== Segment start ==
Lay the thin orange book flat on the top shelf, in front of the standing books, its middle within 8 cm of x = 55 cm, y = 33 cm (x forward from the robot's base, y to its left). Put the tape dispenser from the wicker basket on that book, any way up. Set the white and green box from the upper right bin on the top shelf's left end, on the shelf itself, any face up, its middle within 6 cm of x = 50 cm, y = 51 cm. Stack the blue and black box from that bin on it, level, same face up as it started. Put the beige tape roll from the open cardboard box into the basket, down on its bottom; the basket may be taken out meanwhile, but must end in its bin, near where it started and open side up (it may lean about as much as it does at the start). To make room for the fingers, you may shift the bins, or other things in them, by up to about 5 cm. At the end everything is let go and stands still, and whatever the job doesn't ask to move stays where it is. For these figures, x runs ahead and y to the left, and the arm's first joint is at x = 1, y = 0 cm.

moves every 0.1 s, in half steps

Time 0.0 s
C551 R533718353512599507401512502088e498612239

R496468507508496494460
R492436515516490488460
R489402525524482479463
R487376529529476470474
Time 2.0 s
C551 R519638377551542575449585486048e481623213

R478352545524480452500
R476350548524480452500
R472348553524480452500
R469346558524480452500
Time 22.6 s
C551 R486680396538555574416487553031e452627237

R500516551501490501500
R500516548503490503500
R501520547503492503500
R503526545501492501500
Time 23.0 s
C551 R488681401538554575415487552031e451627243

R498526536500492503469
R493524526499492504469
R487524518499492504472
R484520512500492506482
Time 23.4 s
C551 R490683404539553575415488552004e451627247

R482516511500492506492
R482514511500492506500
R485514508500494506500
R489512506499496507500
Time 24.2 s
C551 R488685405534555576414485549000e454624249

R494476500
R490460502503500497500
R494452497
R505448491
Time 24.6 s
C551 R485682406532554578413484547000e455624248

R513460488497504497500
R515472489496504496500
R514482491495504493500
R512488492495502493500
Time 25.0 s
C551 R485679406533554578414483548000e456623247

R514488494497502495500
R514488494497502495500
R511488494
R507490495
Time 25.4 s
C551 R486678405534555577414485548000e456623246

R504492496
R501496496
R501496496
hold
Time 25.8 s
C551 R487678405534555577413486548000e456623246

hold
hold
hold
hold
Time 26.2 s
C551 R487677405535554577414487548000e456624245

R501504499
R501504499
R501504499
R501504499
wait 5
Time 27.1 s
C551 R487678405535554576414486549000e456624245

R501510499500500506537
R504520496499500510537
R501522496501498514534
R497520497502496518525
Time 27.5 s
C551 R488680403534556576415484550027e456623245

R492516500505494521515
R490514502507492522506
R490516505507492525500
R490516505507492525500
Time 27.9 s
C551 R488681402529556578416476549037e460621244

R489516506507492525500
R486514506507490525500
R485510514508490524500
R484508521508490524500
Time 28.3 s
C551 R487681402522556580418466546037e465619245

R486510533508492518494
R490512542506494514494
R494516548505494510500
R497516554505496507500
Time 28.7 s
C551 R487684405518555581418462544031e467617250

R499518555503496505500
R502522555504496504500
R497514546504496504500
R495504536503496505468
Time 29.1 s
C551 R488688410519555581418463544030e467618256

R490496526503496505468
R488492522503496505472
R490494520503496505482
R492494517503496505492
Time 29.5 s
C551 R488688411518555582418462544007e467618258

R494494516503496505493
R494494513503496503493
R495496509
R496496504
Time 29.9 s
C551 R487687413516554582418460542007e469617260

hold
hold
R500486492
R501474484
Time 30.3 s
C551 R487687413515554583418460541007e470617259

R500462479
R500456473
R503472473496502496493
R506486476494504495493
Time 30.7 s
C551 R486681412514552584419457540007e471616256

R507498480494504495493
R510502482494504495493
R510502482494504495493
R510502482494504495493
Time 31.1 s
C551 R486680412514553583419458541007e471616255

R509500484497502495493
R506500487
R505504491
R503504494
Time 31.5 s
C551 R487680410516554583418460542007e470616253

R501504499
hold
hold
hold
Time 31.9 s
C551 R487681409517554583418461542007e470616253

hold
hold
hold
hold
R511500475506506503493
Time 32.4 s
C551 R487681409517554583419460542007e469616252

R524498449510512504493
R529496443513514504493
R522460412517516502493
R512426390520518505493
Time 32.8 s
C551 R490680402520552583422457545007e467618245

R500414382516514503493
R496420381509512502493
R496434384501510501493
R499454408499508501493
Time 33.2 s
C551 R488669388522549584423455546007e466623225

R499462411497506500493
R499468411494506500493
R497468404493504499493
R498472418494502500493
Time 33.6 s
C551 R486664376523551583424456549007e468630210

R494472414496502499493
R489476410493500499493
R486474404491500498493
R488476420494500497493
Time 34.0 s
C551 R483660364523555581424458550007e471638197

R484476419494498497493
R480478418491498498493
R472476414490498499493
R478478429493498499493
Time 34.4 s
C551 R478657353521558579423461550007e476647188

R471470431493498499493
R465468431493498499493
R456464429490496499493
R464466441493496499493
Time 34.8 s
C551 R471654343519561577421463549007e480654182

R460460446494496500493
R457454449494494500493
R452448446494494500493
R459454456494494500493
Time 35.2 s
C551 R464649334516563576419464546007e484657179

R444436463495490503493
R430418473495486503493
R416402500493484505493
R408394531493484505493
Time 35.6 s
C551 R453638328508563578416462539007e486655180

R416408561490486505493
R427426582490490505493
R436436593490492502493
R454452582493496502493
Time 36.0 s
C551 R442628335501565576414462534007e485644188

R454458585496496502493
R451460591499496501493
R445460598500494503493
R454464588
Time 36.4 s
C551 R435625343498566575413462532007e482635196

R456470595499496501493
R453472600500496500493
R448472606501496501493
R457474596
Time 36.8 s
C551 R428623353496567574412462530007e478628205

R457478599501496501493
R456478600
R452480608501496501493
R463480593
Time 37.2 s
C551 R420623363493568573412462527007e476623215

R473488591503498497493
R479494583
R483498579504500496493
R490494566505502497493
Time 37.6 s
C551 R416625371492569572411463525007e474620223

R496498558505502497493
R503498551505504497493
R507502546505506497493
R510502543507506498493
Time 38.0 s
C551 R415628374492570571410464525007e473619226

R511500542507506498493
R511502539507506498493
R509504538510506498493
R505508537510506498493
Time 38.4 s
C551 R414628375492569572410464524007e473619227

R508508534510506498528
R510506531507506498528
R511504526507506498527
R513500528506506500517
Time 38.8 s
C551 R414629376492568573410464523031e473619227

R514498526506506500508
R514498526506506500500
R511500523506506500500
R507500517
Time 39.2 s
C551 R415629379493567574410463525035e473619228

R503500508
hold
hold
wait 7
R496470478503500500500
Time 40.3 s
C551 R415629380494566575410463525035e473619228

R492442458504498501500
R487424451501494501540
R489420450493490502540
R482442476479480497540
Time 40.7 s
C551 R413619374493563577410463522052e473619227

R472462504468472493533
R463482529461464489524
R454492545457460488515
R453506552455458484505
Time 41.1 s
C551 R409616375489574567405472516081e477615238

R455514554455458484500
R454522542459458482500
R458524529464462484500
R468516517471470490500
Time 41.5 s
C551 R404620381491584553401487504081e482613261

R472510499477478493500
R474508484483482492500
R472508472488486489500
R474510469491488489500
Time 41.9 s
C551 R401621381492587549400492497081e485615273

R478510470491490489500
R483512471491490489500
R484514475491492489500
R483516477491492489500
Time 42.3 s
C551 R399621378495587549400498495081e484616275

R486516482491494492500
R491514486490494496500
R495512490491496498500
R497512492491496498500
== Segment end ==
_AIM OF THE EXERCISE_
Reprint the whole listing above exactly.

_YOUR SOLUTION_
Lay the thin orange book flat on the top shelf, in front of the standing books, its middle within 8 cm of x = 55 cm, y = 33 cm (x forward from the robot's base, y to its left). Put the tape dispenser from the wicker basket on that book, any way up. Set the white and green box from the upper right bin on the top shelf's left end, on the shelf itself, any face up, its middle within 6 cm of x = 50 cm, y = 51 cm. Stack the blue and black box from that bin on it, level, same face up as it started. Put the beige tape roll from the open cardboard box into the basket, down on its bottom; the basket may be taken out meanwhile, but must end in its bin, near where it started and open side up (it may lean about as much as it does at the start). To make room for the fingers, you may shift the bins, or other things in them, by up to about 5 cm. At the end everything is let go and stands still, and whatever the job doesn't ask to move stays where it is. For these figures, x runs ahead and y to the left, and the arm's first joint is at x = 1, y = 0 cm.

moves every 0.1 s, in half steps

Time 0.0 s
C551 R533718353512599507401512502088e498612239

R496468507508496494460
R492436515516490488460
R489402525524482479463
R487376529529476470474
Time 2.0 s
C551 R519638377551542575449585486048e481623213

R478352545524480452500
R476350548524480452500
R472348553524480452500
R469346558524480452500
Time 22.6 s
C551 R486680396538555574416487553031e452627237

R500516551501490501500
R500516548503490503500
R501520547503492503500
R503526545501492501500
Time 23.0 s
C551 R488681401538554575415487552031e451627243

R498526536500492503469
R493524526499492504469
R487524518499492504472
R484520512500492506482
Time 23.4 s
C551 R490683404539553575415488552004e451627247

R482516511500492506492
R482514511500492506500
R485514508500494506500
R489512506499496507500
Time 24.2 s
C551 R488685405534555576414485549000e454624249

R494476500
R490460502503500497500
R494452497
R505448491
Time 24.6 s
C551 R485682406532554578413484547000e455624248

R513460488497504497500
R515472489496504496500
R514482491495504493500
R512488492495502493500
Time 25.0 s
C551 R485679406533554578414483548000e456623247

R514488494497502495500
R514488494497502495500
R511488494
R507490495
Time 25.4 s
C551 R486678405534555577414485548000e456623246

R504492496
R501496496
R501496496
hold
Time 25.8 s
C551 R487678405534555577413486548000e456623246

hold
hold
hold
hold
Time 26.2 s
C551 R487677405535554577414487548000e456624245

R501504499
R501504499
R501504499
R501504499
wait 5
Time 27.1 s
C551 R487678405535554576414486549000e456624245

R501510499500500506537
R504520496499500510537
R501522496501498514534
R497520497502496518525
Time 27.5 s
C551 R488680403534556576415484550027e456623245

R492516500505494521515
R490514502507492522506
R490516505507492525500
R490516505507492525500
Time 27.9 s
C551 R488681402529556578416476549037e460621244

R489516506507492525500
R486514506507490525500
R485510514508490524500
R484508521508490524500
Time 28.3 s
C551 R487681402522556580418466546037e465619245

R486510533508492518494
R490512542506494514494
R494516548505494510500
R497516554505496507500
Time 28.7 s
C551 R487684405518555581418462544031e467617250

R499518555503496505500
R502522555504496504500
R497514546504496504500
R495504536503496505468
Time 29.1 s
C551 R488688410519555581418463544030e467618256

R490496526503496505468
R488492522503496505472
R490494520503496505482
R492494517503496505492
Time 29.5 s
C551 R488688411518555582418462544007e467618258

R494494516503496505493
R494494513503496503493
R495496509
R496496504
Time 29.9 s
C551 R487687413516554582418460542007e469617260

hold
hold
R500486492
R501474484
Time 30.3 s
C551 R487687413515554583418460541007e470617259

R500462479
R500456473
R503472473496502496493
R506486476494504495493
Time 30.7 s
C551 R486681412514552584419457540007e471616256

R507498480494504495493
R510502482494504495493
R510502482494504495493
R510502482494504495493
Time 31.1 s
C551 R486680412514553583419458541007e471616255

R509500484497502495493
R506500487
R505504491
R503504494
Time 31.5 s
C551 R487680410516554583418460542007e470616253

R501504499
hold
hold
hold
Time 31.9 s
C551 R487681409517554583418461542007e470616253

hold
hold
hold
hold
R511500475506506503493
Time 32.4 s
C551 R487681409517554583419460542007e469616252

R524498449510512504493
R529496443513514504493
R522460412517516502493
R512426390520518505493
Time 32.8 s
C551 R490680402520552583422457545007e467618245

R500414382516514503493
R496420381509512502493
R496434384501510501493
R499454408499508501493
Time 33.2 s
C551 R488669388522549584423455546007e466623225

R499462411497506500493
R499468411494506500493
R497468404493504499493
R498472418494502500493
Time 33.6 s
C551 R486664376523551583424456549007e468630210

R494472414496502499493
R489476410493500499493
R486474404491500498493
R488476420494500497493
Time 34.0 s
C551 R483660364523555581424458550007e471638197

R484476419494498497493
R480478418491498498493
R472476414490498499493
R478478429493498499493
Time 34.4 s
C551 R478657353521558579423461550007e476647188

R471470431493498499493
R465468431493498499493
R456464429490496499493
R464466441493496499493
Time 34.8 s
C551 R471654343519561577421463549007e480654182

R460460446494496500493
R457454449494494500493
R452448446494494500493
R459454456494494500493
Time 35.2 s
C551 R464649334516563576419464546007e484657179

R444436463495490503493
R430418473495486503493
R416402500493484505493
R408394531493484505493
Time 35.6 s
C551 R453638328508563578416462539007e486655180

R416408561490486505493
R427426582490490505493
R436436593490492502493
R454452582493496502493
Time 36.0 s
C551 R442628335501565576414462534007e485644188

R454458585496496502493
R451460591499496501493
R445460598500494503493
R454464588
Time 36.4 s
C551 R435625343498566575413462532007e482635196

R456470595499496501493
R453472600500496500493
R448472606501496501493
R457474596
Time 36.8 s
C551 R428623353496567574412462530007e478628205

R457478599501496501493
R456478600
R452480608501496501493
R463480593
Time 37.2 s
C551 R420623363493568573412462527007e476623215

R473488591503498497493
R479494583
R483498579504500496493
R490494566505502497493
Time 37.6 s
C551 R416625371492569572411463525007e474620223

R496498558505502497493
R503498551505504497493
R507502546505506497493
R510502543507506498493
Time 38.0 s
C551 R415628374492570571410464525007e473619226

R511500542507506498493
R511502539507506498493
R509504538510506498493
R505508537510506498493
Time 38.4 s
C551 R414628375492569572410464524007e473619227

R508508534510506498528
R510506531507506498528
R511504526507506498527
R513500528506506500517
Time 38.8 s
C551 R414629376492568573410464523031e473619227

R514498526506506500508
R514498526506506500500
R511500523506506500500
R507500517
Time 39.2 s
C551 R415629379493567574410463525035e473619228

R503500508
hold
hold
wait 7
R496470478503500500500
Time 40.3 s
C551 R415629380494566575410463525035e473619228

R492442458504498501500
R487424451501494501540
R489420450493490502540
R482442476479480497540
Time 40.7 s
C551 R413619374493563577410463522052e473619227

R472462504468472493533
R463482529461464489524
R454492545457460488515
R453506552455458484505
Time 41.1 s
C551 R409616375489574567405472516081e477615238

R455514554455458484500
R454522542459458482500
R458524529464462484500
R468516517471470490500
Time 41.5 s
C551 R404620381491584553401487504081e482613261

R472510499477478493500
R474508484483482492500
R472508472488486489500
R474510469491488489500
Time 41.9 s
C551 R401621381492587549400492497081e485615273

R478510470491490489500
R483512471491490489500
R484514475491492489500
R483516477491492489500
Time 42.3 s
C551 R399621378495587549400498495081e484616275

R486516482491494492500
R491514486490494496500
R495512490491496498500
R497512492491496498500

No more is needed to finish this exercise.